O MÉDICO BATEU NA ESPOSA E FOI EMBORA!


Ando empolgado com a leitura de Sherlock Holmes.

No meu aniversário, em novembro, quando ganhei os dois lindos volumes da Jorge Zahar, anunciados como "edição definitiva", com milhares (não é hipérbole!) de notas explicativas e especulativas, além de desenhos originais de Sidney Paget - os mesmos que ilustravam os contos da Strand Magazine na última década do século 19 - havia mais de 15 anos que não me dedicava ao "maior detetive de todos os tempos".

Recentemente, eu li um conto de horror do Arthur Conan Doyle, numa coletânea da Companhia das Letras, mas confesso que desconfiava do sabor que Holmes me traria.

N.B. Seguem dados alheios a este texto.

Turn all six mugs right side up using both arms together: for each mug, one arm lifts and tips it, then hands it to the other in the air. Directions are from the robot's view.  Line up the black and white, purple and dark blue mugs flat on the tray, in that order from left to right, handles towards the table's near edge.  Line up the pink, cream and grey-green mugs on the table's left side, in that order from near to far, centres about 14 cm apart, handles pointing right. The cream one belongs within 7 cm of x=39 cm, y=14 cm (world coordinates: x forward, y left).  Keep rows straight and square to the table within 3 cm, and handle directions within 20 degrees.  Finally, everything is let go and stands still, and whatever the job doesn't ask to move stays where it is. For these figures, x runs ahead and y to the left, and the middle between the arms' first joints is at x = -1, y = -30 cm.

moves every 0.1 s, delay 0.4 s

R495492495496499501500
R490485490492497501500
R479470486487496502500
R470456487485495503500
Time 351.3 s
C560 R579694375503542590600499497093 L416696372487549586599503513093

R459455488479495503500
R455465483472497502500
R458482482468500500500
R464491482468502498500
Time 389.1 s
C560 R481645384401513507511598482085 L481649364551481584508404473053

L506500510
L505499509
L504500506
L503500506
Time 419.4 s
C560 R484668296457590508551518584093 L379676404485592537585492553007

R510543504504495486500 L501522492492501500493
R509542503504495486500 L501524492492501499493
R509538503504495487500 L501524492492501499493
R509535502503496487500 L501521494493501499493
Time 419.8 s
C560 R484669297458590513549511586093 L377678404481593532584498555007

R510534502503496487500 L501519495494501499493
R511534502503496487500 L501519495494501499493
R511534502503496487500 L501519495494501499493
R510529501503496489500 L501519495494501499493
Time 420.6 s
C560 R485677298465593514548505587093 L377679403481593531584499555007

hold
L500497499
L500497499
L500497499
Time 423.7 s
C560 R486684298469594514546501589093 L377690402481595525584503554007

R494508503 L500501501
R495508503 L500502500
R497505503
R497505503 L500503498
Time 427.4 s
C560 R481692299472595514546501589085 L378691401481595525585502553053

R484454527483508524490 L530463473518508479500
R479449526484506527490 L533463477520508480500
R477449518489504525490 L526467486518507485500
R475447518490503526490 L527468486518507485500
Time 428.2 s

Sherlock Holmes foi uma das minhas primeiras e mais impressivas influências.

É bem possível que eu tenha escolhido o jornalismo, em parte, porque exercitar o cérebro de forma tão analítica, mergulhar em mistérios arrepiantes, perigo eminente, flertar com o medo e promover a justiça, tudo isso parecia mais improvável através de um escritório de detetive particular.

Além do mais, sou incapaz de fumar cachimbo e hoje compreendo que um sobretudo de tweed seria um erro lamentável no calor dos trópicos.

Mesmo assim, a nostalgia se misturava com um pouco de preguiça quando pensava nas aventuras de Holmes. Agora percebo exatamente o motivo. Minha leitura, no começo da adolescência, dependia das edições velhas, baratas e mal conservadas disponíveis na esforçada, mas sôfrega, biblioteca pública de Ponta Grossa.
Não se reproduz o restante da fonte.